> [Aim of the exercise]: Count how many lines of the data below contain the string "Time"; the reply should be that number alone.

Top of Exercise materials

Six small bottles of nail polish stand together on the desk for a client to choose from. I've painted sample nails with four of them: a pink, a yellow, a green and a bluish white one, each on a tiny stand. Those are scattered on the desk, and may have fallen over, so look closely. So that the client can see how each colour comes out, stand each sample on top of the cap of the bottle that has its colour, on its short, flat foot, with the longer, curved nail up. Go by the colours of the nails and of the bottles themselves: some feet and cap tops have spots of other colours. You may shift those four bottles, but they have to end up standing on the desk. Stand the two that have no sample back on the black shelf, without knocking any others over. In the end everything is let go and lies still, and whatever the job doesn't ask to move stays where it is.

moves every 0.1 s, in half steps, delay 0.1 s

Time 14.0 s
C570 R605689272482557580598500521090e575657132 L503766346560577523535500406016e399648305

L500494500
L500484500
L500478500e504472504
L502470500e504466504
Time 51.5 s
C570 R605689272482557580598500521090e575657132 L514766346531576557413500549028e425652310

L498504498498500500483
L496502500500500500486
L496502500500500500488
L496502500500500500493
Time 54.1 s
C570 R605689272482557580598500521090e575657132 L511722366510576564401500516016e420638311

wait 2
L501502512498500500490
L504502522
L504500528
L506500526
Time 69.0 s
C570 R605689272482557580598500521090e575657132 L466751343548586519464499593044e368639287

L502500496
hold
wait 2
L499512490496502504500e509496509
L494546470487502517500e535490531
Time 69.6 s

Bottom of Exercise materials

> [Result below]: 5